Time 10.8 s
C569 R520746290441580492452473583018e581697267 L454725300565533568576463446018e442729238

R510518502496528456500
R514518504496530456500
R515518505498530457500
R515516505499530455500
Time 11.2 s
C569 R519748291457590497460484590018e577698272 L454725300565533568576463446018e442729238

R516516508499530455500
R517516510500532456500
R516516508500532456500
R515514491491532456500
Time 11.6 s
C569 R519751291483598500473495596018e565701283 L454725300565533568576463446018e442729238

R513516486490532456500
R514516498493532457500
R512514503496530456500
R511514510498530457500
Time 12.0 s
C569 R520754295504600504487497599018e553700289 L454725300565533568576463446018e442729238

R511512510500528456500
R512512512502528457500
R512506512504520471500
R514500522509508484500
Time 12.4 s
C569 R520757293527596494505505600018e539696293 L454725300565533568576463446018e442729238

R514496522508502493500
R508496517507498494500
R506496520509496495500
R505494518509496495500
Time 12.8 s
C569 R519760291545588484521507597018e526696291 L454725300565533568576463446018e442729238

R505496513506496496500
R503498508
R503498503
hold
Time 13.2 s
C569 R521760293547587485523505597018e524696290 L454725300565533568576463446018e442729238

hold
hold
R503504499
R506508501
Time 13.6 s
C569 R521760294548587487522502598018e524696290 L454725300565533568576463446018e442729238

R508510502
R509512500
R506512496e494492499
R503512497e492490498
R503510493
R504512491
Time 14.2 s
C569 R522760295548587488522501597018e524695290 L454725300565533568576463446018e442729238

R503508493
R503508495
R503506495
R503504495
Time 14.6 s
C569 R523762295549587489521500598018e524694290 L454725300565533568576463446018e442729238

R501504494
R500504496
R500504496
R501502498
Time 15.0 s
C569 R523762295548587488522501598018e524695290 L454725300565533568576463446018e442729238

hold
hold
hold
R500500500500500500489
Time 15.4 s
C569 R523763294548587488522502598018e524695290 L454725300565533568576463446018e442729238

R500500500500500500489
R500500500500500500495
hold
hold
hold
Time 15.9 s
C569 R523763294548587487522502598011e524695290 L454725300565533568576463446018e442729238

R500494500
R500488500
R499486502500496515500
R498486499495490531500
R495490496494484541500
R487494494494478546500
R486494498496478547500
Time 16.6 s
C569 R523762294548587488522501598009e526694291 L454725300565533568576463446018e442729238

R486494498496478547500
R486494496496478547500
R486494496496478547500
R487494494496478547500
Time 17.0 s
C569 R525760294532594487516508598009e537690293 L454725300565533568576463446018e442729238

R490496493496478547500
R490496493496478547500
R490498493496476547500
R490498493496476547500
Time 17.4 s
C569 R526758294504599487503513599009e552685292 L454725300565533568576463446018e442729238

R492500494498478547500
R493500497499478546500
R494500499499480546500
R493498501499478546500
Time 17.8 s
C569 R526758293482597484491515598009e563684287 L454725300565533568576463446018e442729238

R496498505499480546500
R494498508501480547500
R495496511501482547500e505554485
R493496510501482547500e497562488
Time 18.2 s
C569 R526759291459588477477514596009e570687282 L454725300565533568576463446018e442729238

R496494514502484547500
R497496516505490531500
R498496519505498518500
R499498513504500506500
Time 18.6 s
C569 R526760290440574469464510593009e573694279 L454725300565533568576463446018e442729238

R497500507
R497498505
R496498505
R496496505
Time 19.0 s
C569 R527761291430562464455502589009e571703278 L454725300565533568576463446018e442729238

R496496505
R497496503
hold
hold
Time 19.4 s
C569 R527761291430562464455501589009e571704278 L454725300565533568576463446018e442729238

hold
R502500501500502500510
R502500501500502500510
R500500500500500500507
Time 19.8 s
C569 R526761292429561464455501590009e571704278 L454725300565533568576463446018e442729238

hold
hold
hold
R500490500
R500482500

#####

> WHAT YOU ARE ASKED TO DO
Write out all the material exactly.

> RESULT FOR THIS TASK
Time 10.8 s
C569 R520746290441580492452473583018e581697267 L454725300565533568576463446018e442729238

R510518502496528456500
R514518504496530456500
R515518505498530457500
R515516505499530455500
Time 11.2 s
C569 R519748291457590497460484590018e577698272 L454725300565533568576463446018e442729238

R516516508499530455500
R517516510500532456500
R516516508500532456500
R515514491491532456500
Time 11.6 s
C569 R519751291483598500473495596018e565701283 L454725300565533568576463446018e442729238

R513516486490532456500
R514516498493532457500
R512514503496530456500
R511514510498530457500
Time 12.0 s
C569 R520754295504600504487497599018e553700289 L454725300565533568576463446018e442729238

R511512510500528456500
R512512512502528457500
R512506512504520471500
R514500522509508484500
Time 12.4 s
C569 R520757293527596494505505600018e539696293 L454725300565533568576463446018e442729238

R514496522508502493500
R508496517507498494500
R506496520509496495500
R505494518509496495500
Time 12.8 s
C569 R519760291545588484521507597018e526696291 L454725300565533568576463446018e442729238

R505496513506496496500
R503498508
R503498503
hold
Time 13.2 s
C569 R521760293547587485523505597018e524696290 L454725300565533568576463446018e442729238

hold
hold
R503504499
R506508501
Time 13.6 s
C569 R521760294548587487522502598018e524696290 L454725300565533568576463446018e442729238

R508510502
R509512500
R506512496e494492499
R503512497e492490498
R503510493
R504512491
Time 14.2 s
C569 R522760295548587488522501597018e524695290 L454725300565533568576463446018e442729238

R503508493
R503508495
R503506495
R503504495
Time 14.6 s
C569 R523762295549587489521500598018e524694290 L454725300565533568576463446018e442729238

R501504494
R500504496
R500504496
R501502498
Time 15.0 s
C569 R523762295548587488522501598018e524695290 L454725300565533568576463446018e442729238

hold
hold
hold
R500500500500500500489
Time 15.4 s
C569 R523763294548587488522502598018e524695290 L454725300565533568576463446018e442729238

R500500500500500500489
R500500500500500500495
hold
hold
hold
Time 15.9 s
C569 R523763294548587487522502598011e524695290 L454725300565533568576463446018e442729238

R500494500
R500488500
R499486502500496515500
R498486499495490531500
R495490496494484541500
R487494494494478546500
R486494498496478547500
Time 16.6 s
C569 R523762294548587488522501598009e526694291 L454725300565533568576463446018e442729238

R486494498496478547500
R486494496496478547500
R486494496496478547500
R487494494496478547500
Time 17.0 s
C569 R525760294532594487516508598009e537690293 L454725300565533568576463446018e442729238

R490496493496478547500
R490496493496478547500
R490498493496476547500
R490498493496476547500
Time 17.4 s
C569 R526758294504599487503513599009e552685292 L454725300565533568576463446018e442729238

R492500494498478547500
R493500497499478546500
R494500499499480546500
R493498501499478546500
Time 17.8 s
C569 R526758293482597484491515598009e563684287 L454725300565533568576463446018e442729238

R496498505499480546500
R494498508501480547500
R495496511501482547500e505554485
R493496510501482547500e497562488
Time 18.2 s
C569 R526759291459588477477514596009e570687282 L454725300565533568576463446018e442729238

R496494514502484547500
R497496516505490531500
R498496519505498518500
R499498513504500506500
Time 18.6 s
C569 R526760290440574469464510593009e573694279 L454725300565533568576463446018e442729238

R497500507
R497498505
R496498505
R496496505
Time 19.0 s
C569 R527761291430562464455502589009e571703278 L454725300565533568576463446018e442729238

R496496505
R497496503
hold
hold
Time 19.4 s
C569 R527761291430562464455501589009e571704278 L454725300565533568576463446018e442729238

hold
R502500501500502500510
R502500501500502500510
R500500500500500500507
Time 19.8 s
C569 R526761292429561464455501590009e571704278 L454725300565533568576463446018e442729238

hold
hold
hold
R500490500
R500482500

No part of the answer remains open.